44% of bank executives will offer crypto services this year
A recent American Banker survey found that nearly half of bank executives surveyed plan to offer retail customers cryptocurrency services before the end of the year, double the amount in 2021, a Fool.com reported.
Meanwhile, 60% of wealth advisors who responded to the survey said they expect their clients to start investing in cryptocurrency this year or increase their existing holdings. And while only 13% of wealth managers currently actively manage their clients’ crypto holdings, a third of respondents said they plan to start doing so this year.
Bulgaria may recognize digital currency payments
The Bulgarian Finance Minister said his country is considering offering digital currency payment options in collaboration with industry players and the central bank.
Speaking to Bloomberg, Finance Minister and Deputy Prime Minister of European Funds Assen Vassilev said the country was exploring digital currency payment mechanisms “in the short to medium term”. But Vassilev ruled out the idea of Bulgaria becoming a hub for extracting block rewards like other Eastern European countries have done.
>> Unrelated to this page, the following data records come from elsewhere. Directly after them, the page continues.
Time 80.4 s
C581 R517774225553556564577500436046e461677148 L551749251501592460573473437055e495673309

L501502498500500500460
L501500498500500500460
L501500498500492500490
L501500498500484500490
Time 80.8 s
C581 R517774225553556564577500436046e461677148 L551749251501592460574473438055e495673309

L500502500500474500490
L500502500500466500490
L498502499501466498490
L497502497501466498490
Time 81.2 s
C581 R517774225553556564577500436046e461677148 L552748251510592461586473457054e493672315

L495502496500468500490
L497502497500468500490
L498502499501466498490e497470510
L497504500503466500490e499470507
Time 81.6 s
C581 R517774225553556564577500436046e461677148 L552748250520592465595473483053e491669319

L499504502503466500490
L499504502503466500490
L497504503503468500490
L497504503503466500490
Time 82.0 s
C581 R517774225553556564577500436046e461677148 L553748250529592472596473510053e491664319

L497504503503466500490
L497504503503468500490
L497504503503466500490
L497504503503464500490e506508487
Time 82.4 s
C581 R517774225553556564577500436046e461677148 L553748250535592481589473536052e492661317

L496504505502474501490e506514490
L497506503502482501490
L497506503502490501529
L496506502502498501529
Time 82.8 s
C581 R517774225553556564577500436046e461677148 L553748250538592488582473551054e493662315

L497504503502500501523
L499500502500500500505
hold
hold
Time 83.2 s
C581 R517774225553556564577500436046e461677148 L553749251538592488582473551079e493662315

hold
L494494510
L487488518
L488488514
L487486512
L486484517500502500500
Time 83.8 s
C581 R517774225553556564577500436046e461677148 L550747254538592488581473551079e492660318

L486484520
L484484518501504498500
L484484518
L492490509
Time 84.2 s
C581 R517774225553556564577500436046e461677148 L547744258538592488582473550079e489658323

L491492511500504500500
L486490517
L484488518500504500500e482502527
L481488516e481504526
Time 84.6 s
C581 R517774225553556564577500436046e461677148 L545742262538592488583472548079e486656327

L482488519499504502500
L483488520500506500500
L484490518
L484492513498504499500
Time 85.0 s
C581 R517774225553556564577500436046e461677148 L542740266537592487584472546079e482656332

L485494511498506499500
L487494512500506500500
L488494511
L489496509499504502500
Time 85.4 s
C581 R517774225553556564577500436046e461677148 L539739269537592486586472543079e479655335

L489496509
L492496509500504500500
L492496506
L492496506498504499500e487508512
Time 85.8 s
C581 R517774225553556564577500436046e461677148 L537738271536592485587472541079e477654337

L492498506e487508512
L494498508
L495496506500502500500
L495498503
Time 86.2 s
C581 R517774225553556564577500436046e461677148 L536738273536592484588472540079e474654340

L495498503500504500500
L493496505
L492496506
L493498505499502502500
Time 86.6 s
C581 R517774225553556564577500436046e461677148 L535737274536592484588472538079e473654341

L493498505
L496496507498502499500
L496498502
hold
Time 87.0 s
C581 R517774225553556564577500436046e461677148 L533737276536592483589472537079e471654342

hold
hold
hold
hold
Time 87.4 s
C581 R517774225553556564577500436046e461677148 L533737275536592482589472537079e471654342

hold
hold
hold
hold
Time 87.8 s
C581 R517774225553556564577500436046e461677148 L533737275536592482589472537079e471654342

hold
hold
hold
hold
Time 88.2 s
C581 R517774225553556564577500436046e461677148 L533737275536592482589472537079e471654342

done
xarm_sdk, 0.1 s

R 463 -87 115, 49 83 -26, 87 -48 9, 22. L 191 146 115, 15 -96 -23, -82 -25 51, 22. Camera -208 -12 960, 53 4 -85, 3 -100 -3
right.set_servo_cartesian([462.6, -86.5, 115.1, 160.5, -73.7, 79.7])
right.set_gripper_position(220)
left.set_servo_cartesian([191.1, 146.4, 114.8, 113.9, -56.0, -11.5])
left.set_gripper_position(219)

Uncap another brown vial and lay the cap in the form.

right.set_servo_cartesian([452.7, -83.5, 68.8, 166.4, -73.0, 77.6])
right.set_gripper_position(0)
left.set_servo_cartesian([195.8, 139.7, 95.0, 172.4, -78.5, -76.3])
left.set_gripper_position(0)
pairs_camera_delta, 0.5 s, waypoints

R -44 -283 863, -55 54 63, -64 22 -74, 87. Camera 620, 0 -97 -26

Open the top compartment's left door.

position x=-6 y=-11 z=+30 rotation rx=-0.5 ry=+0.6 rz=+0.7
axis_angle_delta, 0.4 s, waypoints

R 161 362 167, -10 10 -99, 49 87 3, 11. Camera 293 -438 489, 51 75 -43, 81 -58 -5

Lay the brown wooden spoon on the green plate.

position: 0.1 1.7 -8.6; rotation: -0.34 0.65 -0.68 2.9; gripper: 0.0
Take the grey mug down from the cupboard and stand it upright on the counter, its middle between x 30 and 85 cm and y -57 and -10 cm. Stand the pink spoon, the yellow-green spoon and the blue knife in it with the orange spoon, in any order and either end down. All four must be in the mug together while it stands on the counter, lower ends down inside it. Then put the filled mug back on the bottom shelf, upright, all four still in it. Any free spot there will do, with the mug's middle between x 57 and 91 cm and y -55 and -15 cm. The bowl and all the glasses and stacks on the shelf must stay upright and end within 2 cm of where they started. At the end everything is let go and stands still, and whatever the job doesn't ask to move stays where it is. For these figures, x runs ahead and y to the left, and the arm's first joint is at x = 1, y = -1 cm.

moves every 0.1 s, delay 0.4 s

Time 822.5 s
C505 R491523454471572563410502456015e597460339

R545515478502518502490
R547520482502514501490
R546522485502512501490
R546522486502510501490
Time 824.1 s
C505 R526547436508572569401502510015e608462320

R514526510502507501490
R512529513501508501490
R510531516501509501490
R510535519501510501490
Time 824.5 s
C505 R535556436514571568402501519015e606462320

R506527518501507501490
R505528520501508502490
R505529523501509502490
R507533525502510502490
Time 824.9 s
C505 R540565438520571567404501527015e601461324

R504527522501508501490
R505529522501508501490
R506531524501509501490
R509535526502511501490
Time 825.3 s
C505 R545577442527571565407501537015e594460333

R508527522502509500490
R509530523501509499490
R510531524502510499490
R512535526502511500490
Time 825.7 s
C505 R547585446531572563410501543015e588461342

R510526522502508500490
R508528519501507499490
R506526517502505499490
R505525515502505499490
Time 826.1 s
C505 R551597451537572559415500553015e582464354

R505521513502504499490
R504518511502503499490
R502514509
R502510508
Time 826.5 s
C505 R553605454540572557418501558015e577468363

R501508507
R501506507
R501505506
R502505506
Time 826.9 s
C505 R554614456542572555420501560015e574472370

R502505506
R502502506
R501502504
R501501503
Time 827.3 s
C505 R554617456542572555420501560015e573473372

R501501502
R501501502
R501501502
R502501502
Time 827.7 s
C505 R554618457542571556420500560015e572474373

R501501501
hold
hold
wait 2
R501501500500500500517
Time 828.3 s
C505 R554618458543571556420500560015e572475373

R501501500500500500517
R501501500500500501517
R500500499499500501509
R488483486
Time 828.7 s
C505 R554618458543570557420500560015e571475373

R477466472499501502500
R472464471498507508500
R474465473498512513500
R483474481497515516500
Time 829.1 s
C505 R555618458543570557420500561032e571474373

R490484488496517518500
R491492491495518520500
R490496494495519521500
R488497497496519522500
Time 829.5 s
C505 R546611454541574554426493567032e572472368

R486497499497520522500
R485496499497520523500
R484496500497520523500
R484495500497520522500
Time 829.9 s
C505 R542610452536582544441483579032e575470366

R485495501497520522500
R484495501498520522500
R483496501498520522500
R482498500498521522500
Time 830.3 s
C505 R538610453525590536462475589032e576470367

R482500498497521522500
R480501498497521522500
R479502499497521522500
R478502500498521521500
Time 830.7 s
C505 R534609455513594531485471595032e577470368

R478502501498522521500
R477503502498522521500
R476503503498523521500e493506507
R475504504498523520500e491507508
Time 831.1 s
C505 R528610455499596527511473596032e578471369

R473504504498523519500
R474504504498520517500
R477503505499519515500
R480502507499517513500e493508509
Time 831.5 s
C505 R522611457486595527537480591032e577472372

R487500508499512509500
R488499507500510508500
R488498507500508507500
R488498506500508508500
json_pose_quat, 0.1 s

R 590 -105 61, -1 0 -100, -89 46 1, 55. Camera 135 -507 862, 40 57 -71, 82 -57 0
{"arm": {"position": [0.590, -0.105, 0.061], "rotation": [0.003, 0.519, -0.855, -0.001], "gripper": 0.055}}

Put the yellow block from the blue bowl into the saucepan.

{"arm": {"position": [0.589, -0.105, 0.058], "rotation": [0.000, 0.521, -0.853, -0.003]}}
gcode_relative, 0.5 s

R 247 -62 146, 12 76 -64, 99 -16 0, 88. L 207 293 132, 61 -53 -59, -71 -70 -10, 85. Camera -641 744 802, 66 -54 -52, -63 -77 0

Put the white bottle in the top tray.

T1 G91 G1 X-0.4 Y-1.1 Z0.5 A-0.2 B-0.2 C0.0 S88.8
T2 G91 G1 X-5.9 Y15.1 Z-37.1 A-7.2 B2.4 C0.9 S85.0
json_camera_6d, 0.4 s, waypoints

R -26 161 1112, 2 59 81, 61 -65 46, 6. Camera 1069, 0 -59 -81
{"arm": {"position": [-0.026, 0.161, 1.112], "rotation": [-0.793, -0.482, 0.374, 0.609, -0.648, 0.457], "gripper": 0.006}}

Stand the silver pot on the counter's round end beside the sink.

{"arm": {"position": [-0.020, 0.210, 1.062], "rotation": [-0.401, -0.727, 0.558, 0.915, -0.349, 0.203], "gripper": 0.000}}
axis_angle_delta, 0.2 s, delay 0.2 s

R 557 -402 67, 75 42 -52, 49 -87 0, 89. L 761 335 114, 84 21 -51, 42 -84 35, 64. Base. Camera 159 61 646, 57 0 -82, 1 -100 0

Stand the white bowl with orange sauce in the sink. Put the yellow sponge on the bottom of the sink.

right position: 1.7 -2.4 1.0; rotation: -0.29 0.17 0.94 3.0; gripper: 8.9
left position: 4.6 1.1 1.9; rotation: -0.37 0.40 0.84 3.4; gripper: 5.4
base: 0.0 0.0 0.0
South Korea completes first phase of CDBC test
The Bank of Korea has announced that it has completed the first phase of its digital currency test. After successfully testing CBDC issuance and distribution, the bank will now move into a second phase, focusing primarily on offline payments to enable CBDC transactions even if a user’s device is not on. line.
The Korean CBDC will have secure storage known as the “secure element” to store these transactions offline. The Bank of Korea said it does not expect a CDBC to replace its fiat currency, but rather sees digital coins as a backup.
Thai regulators crack down on digital asset payments
Thailand’s three main regulators have said they plan to impose restrictions on the use of digital assets or cryptocurrencies.
The Bank of Thailand, the Securities and Exchange Commission (SEC) and the Ministry of Finance (MoF) issued a joint statement expressing concern about the impact these assets could have on financial stability, as well as threats such as as cyber theft and money laundering.
Russian Finance Ministry Official Says Crypto Needs Regulation
Comments from a Russian finance minister this week suggest the country may be softening its stance on cryptocurrency. Ivan Chebeskov, director of the Ministry of Finance, said an outright ban on crypto could cause Russia to lag behind other countries in technology.
“We need to give these technologies the opportunity to grow,” he said. “In this respect, the Ministry of Finance is actively participating in the development of legislative initiatives for the regulation of this market.”
Crackdown Shutters Singapore’s Digital Currency ATM
A recent crackdown by Singapore’s central bank led to the closure of digital currency ATMs in the country.
The Monetary Authority of Singapore has issued guidelines banning the advertising of digital assets in public areas and ruled this week that ATMs in public areas count as a form of promotion of digital currencies.
“Such convenient access may mislead the public to trade DPT impulsively, disregarding the risks involved in trading DPT,” reads the notice issued by MAS. “DPT service providers should not provide physical ATMs in public areas of Singapore to facilitate public access to their DPT services.”